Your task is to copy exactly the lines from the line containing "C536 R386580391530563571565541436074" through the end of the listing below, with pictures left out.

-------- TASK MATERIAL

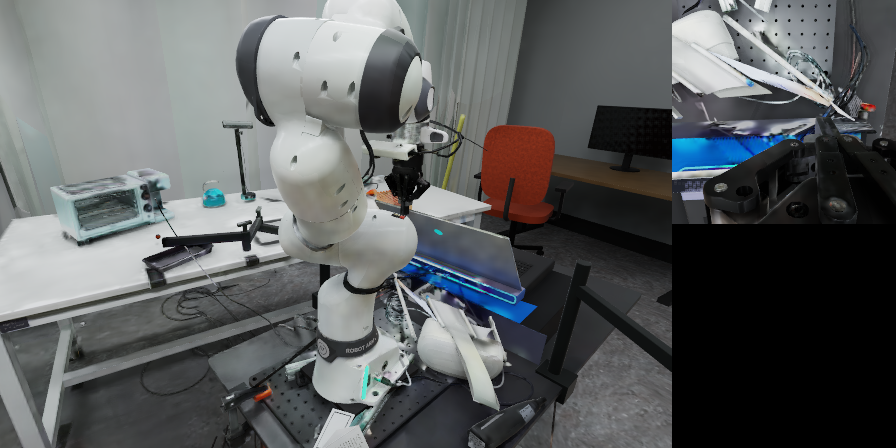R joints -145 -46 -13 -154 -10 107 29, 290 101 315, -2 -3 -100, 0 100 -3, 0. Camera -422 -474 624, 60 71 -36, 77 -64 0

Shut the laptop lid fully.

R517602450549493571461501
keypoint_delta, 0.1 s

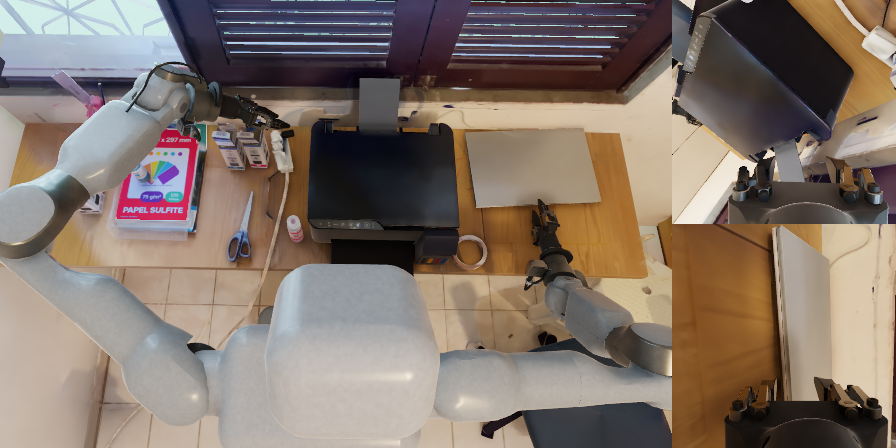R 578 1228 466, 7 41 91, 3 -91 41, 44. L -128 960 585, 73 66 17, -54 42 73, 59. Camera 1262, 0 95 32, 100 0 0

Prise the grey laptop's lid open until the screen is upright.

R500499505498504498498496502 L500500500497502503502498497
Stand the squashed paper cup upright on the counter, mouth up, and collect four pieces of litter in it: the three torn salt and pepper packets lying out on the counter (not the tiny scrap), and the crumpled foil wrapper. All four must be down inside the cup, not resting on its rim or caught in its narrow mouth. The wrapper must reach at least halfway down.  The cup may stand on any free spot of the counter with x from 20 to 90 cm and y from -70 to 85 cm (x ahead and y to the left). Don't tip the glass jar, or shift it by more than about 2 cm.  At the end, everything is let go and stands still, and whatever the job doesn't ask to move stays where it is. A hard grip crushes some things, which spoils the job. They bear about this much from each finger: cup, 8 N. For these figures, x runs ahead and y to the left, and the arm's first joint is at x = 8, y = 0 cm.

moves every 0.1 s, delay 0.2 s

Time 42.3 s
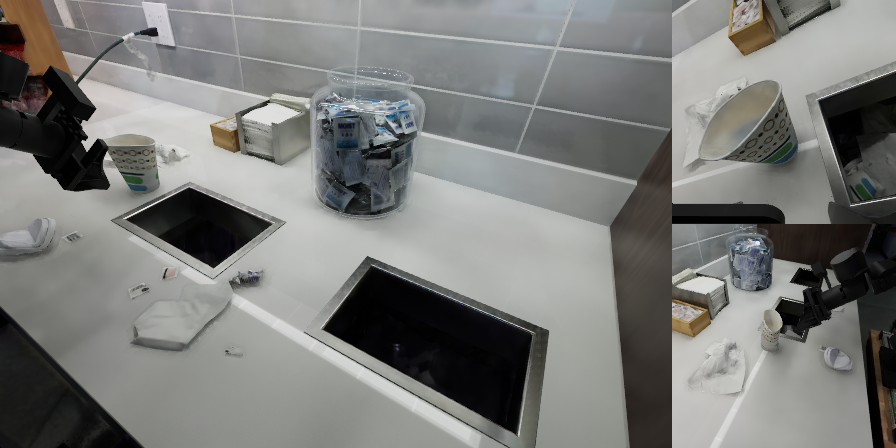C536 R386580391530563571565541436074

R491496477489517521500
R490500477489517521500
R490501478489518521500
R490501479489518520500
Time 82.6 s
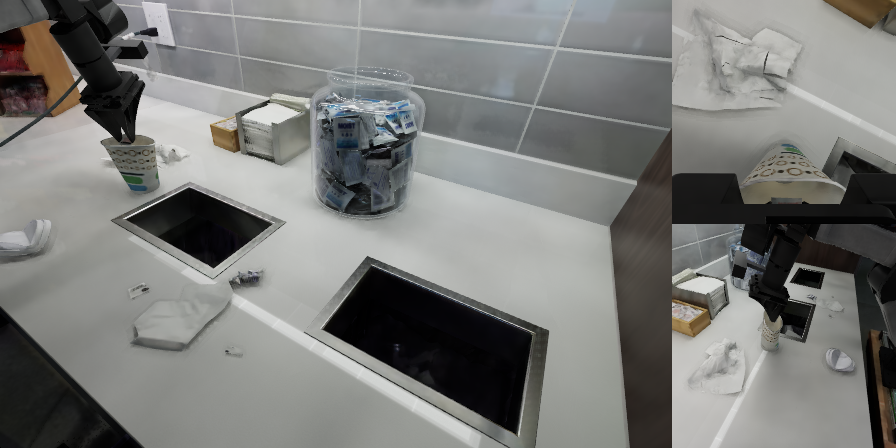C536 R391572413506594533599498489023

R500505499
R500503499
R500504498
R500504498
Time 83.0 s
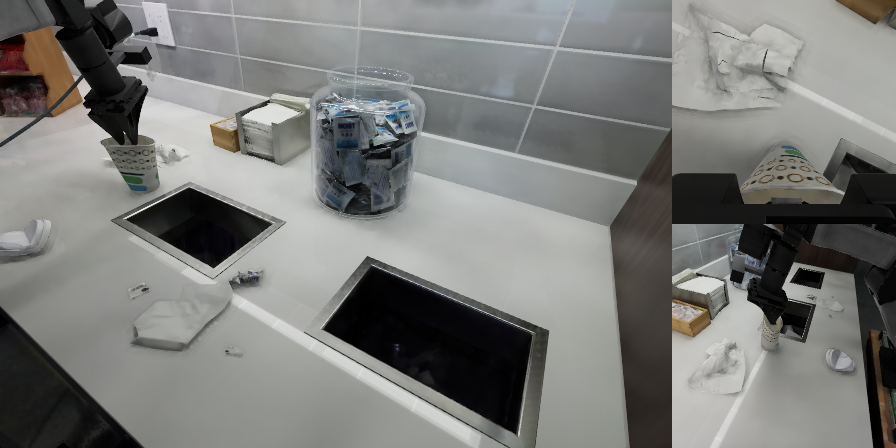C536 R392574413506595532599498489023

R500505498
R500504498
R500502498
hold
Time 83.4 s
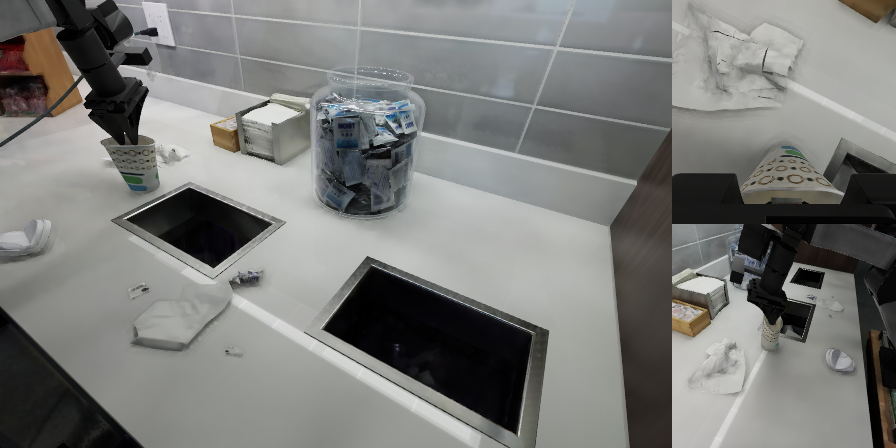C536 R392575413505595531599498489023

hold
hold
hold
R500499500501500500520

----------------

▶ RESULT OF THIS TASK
C536 R386580391530563571565541436074

R491496477489517521500
R490500477489517521500
R490501478489518521500
R490501479489518520500
Time 82.6 s
C536 R391572413506594533599498489023

R500505499
R500503499
R500504498
R500504498
Time 83.0 s
C536 R392574413506595532599498489023

R500505498
R500504498
R500502498
hold
Time 83.4 s
C536 R392575413505595531599498489023

hold
hold
hold
R500499500501500500520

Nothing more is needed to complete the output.